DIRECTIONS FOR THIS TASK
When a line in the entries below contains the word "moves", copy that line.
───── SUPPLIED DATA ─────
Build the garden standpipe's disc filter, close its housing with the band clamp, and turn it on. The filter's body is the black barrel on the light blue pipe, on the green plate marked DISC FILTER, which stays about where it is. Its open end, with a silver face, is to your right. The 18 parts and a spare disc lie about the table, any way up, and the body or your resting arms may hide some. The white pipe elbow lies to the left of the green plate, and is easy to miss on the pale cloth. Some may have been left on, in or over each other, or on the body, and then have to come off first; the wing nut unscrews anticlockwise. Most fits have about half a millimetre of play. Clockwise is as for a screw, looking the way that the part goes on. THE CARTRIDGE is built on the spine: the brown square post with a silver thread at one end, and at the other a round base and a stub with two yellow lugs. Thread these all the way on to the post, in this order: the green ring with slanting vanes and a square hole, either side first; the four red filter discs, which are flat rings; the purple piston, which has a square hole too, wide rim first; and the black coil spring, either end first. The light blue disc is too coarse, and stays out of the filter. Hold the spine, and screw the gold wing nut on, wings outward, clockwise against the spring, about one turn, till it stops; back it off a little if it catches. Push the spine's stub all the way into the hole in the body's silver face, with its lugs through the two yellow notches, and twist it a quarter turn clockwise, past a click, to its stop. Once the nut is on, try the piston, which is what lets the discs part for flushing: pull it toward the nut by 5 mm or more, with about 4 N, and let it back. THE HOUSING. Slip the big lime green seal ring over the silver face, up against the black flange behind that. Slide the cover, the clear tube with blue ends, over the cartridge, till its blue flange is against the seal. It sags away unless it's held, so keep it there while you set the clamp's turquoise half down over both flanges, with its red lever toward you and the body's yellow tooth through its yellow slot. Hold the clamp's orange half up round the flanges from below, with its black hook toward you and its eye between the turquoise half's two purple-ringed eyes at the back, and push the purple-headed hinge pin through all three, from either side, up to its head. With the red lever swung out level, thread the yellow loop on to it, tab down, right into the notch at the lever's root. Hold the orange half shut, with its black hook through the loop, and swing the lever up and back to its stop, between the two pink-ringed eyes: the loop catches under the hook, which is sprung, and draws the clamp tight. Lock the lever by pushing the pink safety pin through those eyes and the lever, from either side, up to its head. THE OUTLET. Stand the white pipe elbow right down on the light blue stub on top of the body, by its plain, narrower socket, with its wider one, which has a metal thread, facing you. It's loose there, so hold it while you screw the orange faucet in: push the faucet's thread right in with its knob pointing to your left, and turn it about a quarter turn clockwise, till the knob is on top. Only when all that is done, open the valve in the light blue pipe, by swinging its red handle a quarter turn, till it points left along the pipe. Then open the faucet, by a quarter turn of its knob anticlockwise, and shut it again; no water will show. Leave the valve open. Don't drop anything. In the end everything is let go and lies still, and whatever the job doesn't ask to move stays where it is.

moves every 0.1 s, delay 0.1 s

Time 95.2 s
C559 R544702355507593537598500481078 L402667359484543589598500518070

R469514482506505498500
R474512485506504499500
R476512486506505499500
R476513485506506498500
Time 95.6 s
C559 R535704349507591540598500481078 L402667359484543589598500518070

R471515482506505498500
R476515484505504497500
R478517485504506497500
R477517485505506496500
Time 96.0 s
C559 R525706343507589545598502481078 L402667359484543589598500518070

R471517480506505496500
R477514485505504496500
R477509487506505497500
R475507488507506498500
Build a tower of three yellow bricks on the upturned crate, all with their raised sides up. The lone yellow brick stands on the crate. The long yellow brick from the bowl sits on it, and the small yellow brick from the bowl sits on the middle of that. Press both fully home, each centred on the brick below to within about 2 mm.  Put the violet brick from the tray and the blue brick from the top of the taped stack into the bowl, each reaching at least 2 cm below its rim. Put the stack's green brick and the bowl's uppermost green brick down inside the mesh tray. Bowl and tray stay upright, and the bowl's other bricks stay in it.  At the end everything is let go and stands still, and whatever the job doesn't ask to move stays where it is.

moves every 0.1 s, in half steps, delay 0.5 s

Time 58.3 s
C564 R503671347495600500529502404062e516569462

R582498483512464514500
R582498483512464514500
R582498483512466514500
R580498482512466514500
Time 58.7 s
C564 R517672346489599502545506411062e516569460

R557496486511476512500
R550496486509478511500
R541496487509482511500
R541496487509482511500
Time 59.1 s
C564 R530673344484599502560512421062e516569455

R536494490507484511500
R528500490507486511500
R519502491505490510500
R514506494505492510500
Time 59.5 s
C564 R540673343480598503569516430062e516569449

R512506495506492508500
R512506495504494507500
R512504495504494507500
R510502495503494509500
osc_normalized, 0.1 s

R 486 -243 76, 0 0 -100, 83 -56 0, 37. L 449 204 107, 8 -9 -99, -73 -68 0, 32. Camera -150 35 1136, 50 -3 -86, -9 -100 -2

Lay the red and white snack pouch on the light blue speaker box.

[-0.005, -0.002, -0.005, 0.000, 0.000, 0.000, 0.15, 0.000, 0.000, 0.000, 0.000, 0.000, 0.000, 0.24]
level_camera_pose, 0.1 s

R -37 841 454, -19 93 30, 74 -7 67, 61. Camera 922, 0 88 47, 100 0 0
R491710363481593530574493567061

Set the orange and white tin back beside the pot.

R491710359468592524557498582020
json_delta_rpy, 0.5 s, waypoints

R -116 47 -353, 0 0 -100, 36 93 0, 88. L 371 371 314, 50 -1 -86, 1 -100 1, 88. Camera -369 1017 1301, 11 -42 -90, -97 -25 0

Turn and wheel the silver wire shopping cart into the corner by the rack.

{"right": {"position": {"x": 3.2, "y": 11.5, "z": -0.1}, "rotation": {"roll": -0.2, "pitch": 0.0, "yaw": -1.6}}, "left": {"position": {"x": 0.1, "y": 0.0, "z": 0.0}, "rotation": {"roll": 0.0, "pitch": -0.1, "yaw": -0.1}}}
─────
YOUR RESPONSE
moves every 0.1 s, delay 0.1 s
moves every 0.1 s, in half steps, delay 0.5 s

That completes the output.